Il rallentamento del fracking statunitense e i possibili effetti sulla sicurezza energetica dell’UE

 

Dal 2009 ad oggi, il cosiddetto fracking, o più comunemente fratturazione idraulica, ha trasformato gli Stati Uniti d’America nel più grande produttore di petrolio e gas naturale del mondo, rendendo il paese più resiliente dinanzi agli eventuali shock di prezzo che si possono verificare nei principali mercati dell’energia.

Nel dettaglio, secondo la U.S. Energy Information Administration, nel 2023, gli Usa hanno prodotto 12.930.000 b/g di greggio, +5% rispetto al precedente massimo di 12.310.000 b/g registrato nel 2019, mentre la produzione di gas naturale è stata di 125 miliardi di piedi cubi al giorno (all’incirca 1.249 Gm3 annui), +4% nei confronti del precedente record toccato nel 2022.

In un primo momento, il fracking è stato utilizzato per l’estrazione del gas naturale (shale gas) e solo in un secondo momento per quella del petrolio (tight oil), nonostante il primo venga tutt’ora considerato un by-product (sottoprodotto) del secondo, nella misura in cui la sua produzione in larga parte dipende, sia economicamente, ma anche tecnicamente in alcuni casi, da quella del petrolio.

Ad oggi, la fratturazione idraulica contribuisce alla maggior parte dell’estrazione totale di petrolio (70%, circa) e gas naturale (80% circa) degli Usa (produzione non convenzionale), mantenendola più alta di quanto chiunque potesse aspettarsi negli Anni Settanta, quando l’output statunitense iniziò a calare vistosamente sino alla fine della prima decade del nuovo millennio. L’inversione di tendenza, infatti, ha di fatto coinciso con l’inizio della prima presidenza Barack Obama.

Più precisamente, in base ai dati della U.S. Energy Information Administration (EIA), la produzione di greggio Usa (convenzionale e non) è passata da un minimo di 4.700.000 b/g a ottobre 2008, a 11.000.000 b/g a luglio 2020, sino al massimo di 13.300.000 b/g a dicembre 2023 (+1.000.000 b/g circa rispetto a dicembre 2022), favorita da lunghi periodi di prezzi elevati del barile, dall’aumento costante della domanda globale (ad esclusione della crisi da Covid-19), nonché dai continui miglioramenti tecnologici apportati dai frackers.

Noto sin dagli Anni Sessanta, il processo di fratturazione idraulica è piuttosto semplice. Si tratta di perforare un pozzo nella roccia scistosa – in un primo momento, verticalmente per una profondità compresa tra i 2.000-4.000 metri poi, orizzontalmente – iniettandovi una miscela di acqua (nell’ordine delle tonnellate), sostanze chimiche (0,5%) e sabbia, ad altissima pressione, onde frantumarla.

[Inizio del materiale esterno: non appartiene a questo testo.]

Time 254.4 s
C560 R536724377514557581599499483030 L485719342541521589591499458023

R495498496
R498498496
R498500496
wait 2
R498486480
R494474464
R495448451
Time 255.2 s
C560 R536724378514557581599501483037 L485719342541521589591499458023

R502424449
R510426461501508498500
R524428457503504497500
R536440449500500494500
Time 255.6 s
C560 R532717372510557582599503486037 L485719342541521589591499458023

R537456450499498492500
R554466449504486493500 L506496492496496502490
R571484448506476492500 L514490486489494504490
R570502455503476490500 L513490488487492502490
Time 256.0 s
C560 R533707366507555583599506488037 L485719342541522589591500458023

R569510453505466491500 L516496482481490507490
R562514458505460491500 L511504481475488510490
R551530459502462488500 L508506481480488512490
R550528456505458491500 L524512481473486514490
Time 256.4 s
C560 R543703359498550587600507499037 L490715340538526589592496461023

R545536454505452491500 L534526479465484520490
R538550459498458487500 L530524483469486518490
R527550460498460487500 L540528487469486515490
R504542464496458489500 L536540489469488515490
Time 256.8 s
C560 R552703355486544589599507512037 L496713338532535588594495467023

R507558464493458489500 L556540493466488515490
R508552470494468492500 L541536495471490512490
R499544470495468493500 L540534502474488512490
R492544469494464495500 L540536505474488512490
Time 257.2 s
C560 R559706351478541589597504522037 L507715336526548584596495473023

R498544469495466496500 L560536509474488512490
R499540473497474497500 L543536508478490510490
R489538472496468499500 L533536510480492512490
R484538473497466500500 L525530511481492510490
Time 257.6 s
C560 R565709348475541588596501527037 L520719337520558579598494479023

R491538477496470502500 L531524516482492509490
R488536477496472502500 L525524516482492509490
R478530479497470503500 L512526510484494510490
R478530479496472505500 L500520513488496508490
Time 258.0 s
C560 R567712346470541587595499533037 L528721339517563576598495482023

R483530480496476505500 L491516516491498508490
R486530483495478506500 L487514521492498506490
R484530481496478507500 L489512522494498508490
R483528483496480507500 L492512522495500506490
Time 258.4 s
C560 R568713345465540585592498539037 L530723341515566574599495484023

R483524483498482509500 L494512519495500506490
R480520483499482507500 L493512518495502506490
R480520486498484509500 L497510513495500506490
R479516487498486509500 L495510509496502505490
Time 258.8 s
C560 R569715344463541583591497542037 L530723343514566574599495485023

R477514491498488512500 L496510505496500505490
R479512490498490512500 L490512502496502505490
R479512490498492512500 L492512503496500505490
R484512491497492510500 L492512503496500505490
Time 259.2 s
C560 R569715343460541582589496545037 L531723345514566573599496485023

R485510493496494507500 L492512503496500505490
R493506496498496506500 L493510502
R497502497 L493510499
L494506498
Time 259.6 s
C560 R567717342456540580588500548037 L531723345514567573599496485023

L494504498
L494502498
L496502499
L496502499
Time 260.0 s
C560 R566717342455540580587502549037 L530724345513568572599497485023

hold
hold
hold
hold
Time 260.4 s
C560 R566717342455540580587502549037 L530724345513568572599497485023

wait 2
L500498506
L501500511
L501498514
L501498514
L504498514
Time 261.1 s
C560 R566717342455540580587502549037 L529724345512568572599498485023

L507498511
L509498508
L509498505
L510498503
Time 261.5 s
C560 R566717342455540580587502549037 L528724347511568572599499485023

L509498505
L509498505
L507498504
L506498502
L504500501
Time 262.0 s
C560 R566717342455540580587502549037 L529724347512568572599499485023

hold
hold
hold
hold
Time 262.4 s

Nello specifico, la sabbia, chiamata in gergo tecnico proppant, si deposita nella roccia porosa, così mantenendone i pori aperti in modo che il petrolio e il gas naturale possano fuoriuscire ed essere raccolti dal pozzo.

I possibili effetti di breve periodo

Secondo quanto riportato da Oilprice il 18 aprile 2024, “Il mese scorso, il veterano dei servizi petroliferi, David Messler, ha suggerito che la produzione di petrolio [Usa] nella zona di scisto potrebbe essere vicina al suo picco e al conseguente plateau. [Tra le cause], Messler ha citato l’accelerazione dei tassi di declino dei pozzi di scisto e la raffica di acquisizioni nel settore petrolifero, con le aziende che si sono affrettate ad assicurarsi le scorte”.

Al momento, conclude Messler, se si esclude l’ipotesi di un attacco diretto a un giacimento iraniano, qualsiasi cosa accada in Medio Oriente ha un effetto limitato sui prezzi del barile, perché gli operatori di mercato [oltre a ritenere meno probabile l’escalation militare nell’area] sono fiduciosi in merito alla stabilità dell’offerta globale, in buona parte dovuta alla forte crescita registrata dalla produzione di tight oil Usa nel 2023. Tuttavia, dal momento che quest’ultima sta rallentando, la percezione della sufficienza dell’offerta globale è destinata a cambiare nel corso dell’anno e, con essa, i prezzi del barile.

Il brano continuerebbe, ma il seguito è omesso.